STI tests are not automatically included in a physical. Many people assume their doctor ran “everything” with their blood work, but STI panels require a specific order. If you’re sexually active and haven’t been tested recently, you need to ask directly.

Mental Health Screening

Many primary care offices now use short questionnaires to screen for depression and anxiety during a physical. The PHQ-9 is a nine-item depression screener, and the GAD-7 is a seven-item anxiety screener. Both take just a few minutes to complete and are designed to flag symptoms that warrant a closer look, not to diagnose a condition on their own.

If your office doesn’t hand you one of these forms, you can still raise concerns about your mood, sleep, or stress levels. A physical is one of the few times you have a doctor’s undivided attention, and mental health is as measurable and treatable as high cholesterol.

Vaccines to Verify

Your physical is a good time to check whether you’re current on immunizations. Every adult should get an annual flu shot.
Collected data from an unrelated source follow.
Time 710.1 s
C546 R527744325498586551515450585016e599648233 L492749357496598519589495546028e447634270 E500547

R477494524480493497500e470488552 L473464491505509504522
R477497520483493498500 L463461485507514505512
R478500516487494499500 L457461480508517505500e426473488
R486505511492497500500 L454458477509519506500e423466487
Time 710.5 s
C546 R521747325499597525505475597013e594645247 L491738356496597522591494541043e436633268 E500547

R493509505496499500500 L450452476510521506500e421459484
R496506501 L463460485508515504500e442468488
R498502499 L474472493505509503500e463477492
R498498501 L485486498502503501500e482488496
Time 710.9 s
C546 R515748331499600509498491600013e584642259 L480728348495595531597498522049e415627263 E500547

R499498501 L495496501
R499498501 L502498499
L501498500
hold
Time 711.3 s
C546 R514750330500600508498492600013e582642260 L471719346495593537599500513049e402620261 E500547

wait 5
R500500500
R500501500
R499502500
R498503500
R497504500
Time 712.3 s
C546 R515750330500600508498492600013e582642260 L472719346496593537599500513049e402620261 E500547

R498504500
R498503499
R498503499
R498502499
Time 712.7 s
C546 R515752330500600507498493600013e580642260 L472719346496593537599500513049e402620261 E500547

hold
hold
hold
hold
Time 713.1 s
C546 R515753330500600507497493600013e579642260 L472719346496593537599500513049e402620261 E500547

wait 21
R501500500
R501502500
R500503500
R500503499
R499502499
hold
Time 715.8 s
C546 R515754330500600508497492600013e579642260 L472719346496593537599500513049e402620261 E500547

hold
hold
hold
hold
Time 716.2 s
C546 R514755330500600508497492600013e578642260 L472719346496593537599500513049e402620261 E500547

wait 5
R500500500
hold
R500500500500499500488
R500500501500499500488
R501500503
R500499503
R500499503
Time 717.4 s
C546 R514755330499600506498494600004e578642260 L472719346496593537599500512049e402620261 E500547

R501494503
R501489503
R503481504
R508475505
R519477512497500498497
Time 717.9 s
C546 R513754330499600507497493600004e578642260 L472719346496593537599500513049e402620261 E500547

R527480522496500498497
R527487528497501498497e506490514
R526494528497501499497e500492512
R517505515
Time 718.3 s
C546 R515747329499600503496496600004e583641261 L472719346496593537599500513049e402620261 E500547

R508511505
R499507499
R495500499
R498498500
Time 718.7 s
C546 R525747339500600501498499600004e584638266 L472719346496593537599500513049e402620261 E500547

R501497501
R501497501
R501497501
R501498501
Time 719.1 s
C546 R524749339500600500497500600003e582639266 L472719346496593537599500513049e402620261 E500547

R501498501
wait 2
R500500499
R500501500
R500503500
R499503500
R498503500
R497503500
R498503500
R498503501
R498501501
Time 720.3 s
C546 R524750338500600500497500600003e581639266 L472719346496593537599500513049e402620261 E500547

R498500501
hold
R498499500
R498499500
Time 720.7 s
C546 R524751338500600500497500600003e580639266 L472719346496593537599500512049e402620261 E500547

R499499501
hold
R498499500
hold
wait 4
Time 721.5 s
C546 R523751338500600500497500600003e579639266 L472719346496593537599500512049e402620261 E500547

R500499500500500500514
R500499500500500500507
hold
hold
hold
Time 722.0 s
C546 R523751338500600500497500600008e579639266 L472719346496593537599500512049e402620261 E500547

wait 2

If you haven’t had a tetanus booster (Tdap or Td) in the past 10 years, you’re due. Adults 50 and older, or younger adults with compromised immune systems, should ask about the shingles vaccine, which is given as two doses. Your doctor can pull up your immunization record and identify any gaps.

How to Prepare for the Conversation

Doctors work within time constraints, and a standard physical may default to the minimum: blood pressure, a stethoscope check, and maybe a basic blood panel. If you want more thorough testing, come prepared. Write down your family history of major conditions (heart disease, diabetes, cancer), any symptoms you’ve been brushing off, and the specific tests you want. Mention medications and supplements you take, since some (like metformin or proton pump inhibitors) change which deficiencies you should be screened for.

Insurance typically covers preventive screenings at no cost under the Affordable Care Act, but coverage can vary if a test is ordered for diagnostic rather than preventive reasons. If cost is a concern, ask your doctor which tests are classified as preventive for your age and risk profile before the blood draw.